Cullen consulted with Xa Tollemache, an English garden designer who has garnered top awards for her designs at the Chelsea Flower Show. She also has designed gardens for numerous estates in England and France.

"We're looking at new plants and new perennials," Cullen says. "Everything will be hardy here, but you'll find a strong English influence." He characterizes the garden as formal architecture united with the natural landscape movement.

More than a dozen 25-foot-tall European hornbeam trees with their narrow upright form provide a formal structure. Nearly 300 `Green Mountain' boxwood bushes will provide a living outline in the garden's beds.
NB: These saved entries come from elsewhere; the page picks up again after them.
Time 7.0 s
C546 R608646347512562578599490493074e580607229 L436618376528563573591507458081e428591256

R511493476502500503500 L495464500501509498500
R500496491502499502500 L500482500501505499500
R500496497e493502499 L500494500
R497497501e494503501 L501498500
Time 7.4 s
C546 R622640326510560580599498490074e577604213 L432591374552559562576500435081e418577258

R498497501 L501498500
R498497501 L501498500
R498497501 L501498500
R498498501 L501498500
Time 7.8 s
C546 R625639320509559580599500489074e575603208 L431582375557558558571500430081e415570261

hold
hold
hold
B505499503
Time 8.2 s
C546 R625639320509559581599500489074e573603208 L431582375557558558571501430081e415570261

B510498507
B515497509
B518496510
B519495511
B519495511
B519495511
Espaliered Kieffer pear trees will outline a cloister that leads to a water feature. Peter Thevenot of River Road Farms, a 300-acre nursery in Decatur, Tenn., is providing the pear trees. Thevenot has one of the largest espalier collections in the U.S., Cullen says.
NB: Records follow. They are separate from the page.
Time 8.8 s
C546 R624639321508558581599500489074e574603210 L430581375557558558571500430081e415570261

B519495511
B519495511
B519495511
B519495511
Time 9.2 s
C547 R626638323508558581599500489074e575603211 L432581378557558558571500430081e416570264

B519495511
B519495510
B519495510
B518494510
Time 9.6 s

"He's likely the best in the country, if not the world, at training the trees in an espalier style," Cullen says of the style that originated with the French. "It was an art lost in the mid-1800s and [Thevenot is] doing it with the finest plants."

Thevenot's wife, designer Beth Thevenot, who works with metal artisan Bubba Williams at The Anvil Works studio in Decatur, created the "Tree of Life" sculpture that will stand in the center of the garden. "The hardscape will be softened by an abundance of climbers and deep perennial borders," Cullen says. "We're using old favorites such as roses, lavender, catmint and clematis growing alongside some of the newer varieties of campanula, artemisia, euphorbia and allium."

Several varieties of bleeding heart, columbine, saliva, iris, dianthus, penstemon, violas and meconopsis, the blue-flowered poppy, will complete the color scheme.

"We're using garden plants that are common to classical gardens," Cullen says. And hundreds of spring-blooming bulbs will add a subtle carpet of color. The cool color combinations, Cullen says, "will be present from dawn to dusk. It's designed for full splendor all day." Celtic Garden Imports specializes in historic landscape restoration and installation of period-style gardens. The firm blends century-old artifacts and materials from Ireland, England and Scotland to create a timeless beauty in gardens large and small.

"We search the Irish countryside for unique items of stone, iron and timber," Cullen says. He imports hand-chiseled cobblestones that were reclaimed from streets in Dublin along with granite troughs from farms across Ireland.